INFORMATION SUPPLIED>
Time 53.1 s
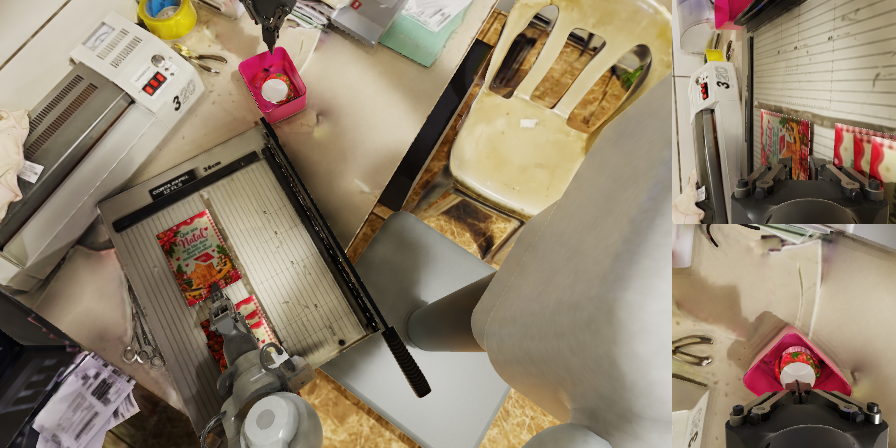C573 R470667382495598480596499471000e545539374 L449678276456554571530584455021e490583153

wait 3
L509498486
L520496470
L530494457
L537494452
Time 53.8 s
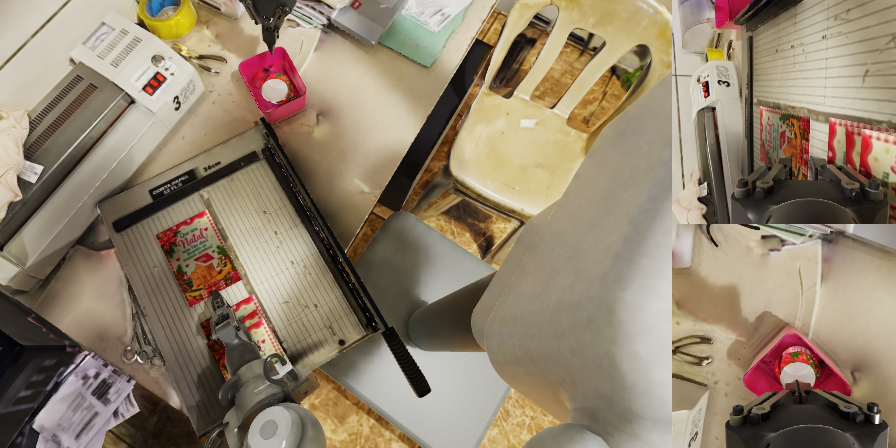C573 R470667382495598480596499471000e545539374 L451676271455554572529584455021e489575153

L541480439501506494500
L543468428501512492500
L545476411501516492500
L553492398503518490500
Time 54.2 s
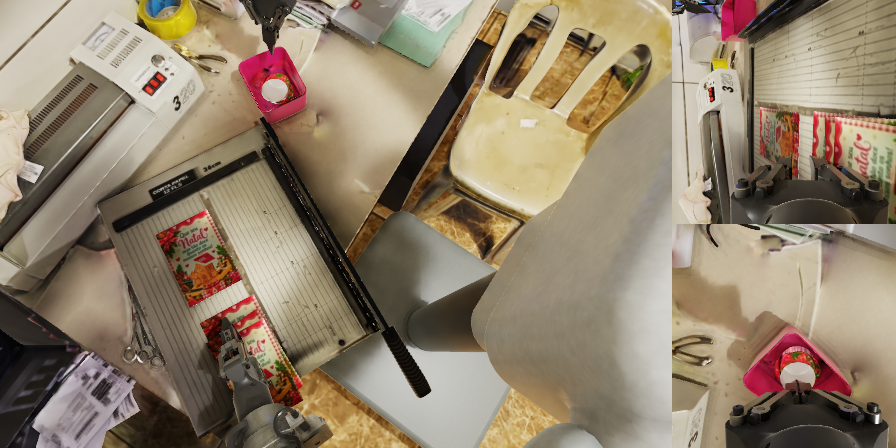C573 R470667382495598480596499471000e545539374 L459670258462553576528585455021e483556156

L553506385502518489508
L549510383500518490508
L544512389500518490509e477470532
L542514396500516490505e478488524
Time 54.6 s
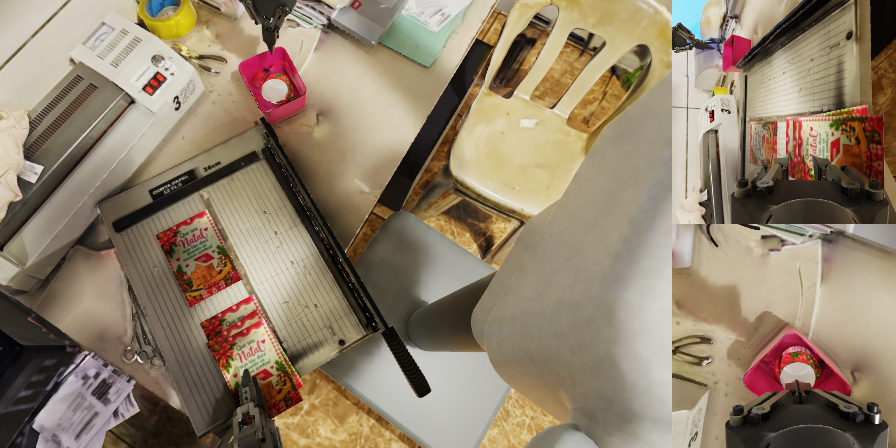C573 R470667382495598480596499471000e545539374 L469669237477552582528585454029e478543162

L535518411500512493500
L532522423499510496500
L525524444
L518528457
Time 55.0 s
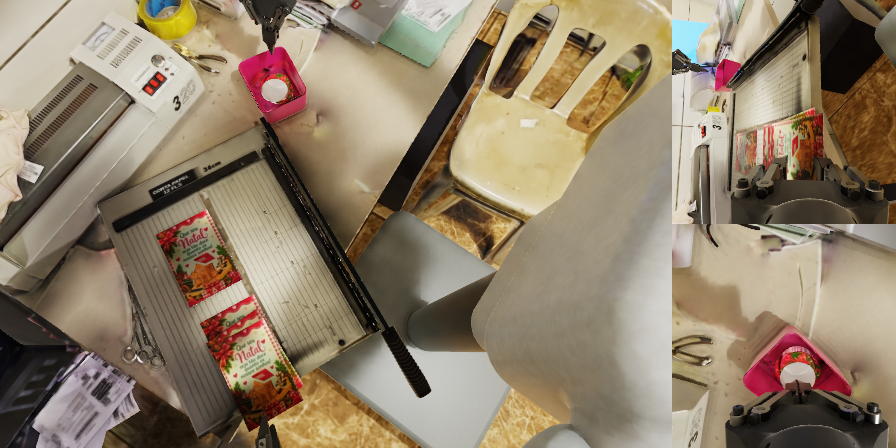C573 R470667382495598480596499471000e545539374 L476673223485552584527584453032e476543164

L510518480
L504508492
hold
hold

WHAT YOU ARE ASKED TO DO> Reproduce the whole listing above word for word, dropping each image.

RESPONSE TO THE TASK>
Time 53.1 s
C573 R470667382495598480596499471000e545539374 L449678276456554571530584455021e490583153

wait 3
L509498486
L520496470
L530494457
L537494452
Time 53.8 s
C573 R470667382495598480596499471000e545539374 L451676271455554572529584455021e489575153

L541480439501506494500
L543468428501512492500
L545476411501516492500
L553492398503518490500
Time 54.2 s
C573 R470667382495598480596499471000e545539374 L459670258462553576528585455021e483556156

L553506385502518489508
L549510383500518490508
L544512389500518490509e477470532
L542514396500516490505e478488524
Time 54.6 s
C573 R470667382495598480596499471000e545539374 L469669237477552582528585454029e478543162

L535518411500512493500
L532522423499510496500
L525524444
L518528457
Time 55.0 s
C573 R470667382495598480596499471000e545539374 L476673223485552584527584453032e476543164

L510518480
L504508492
hold
hold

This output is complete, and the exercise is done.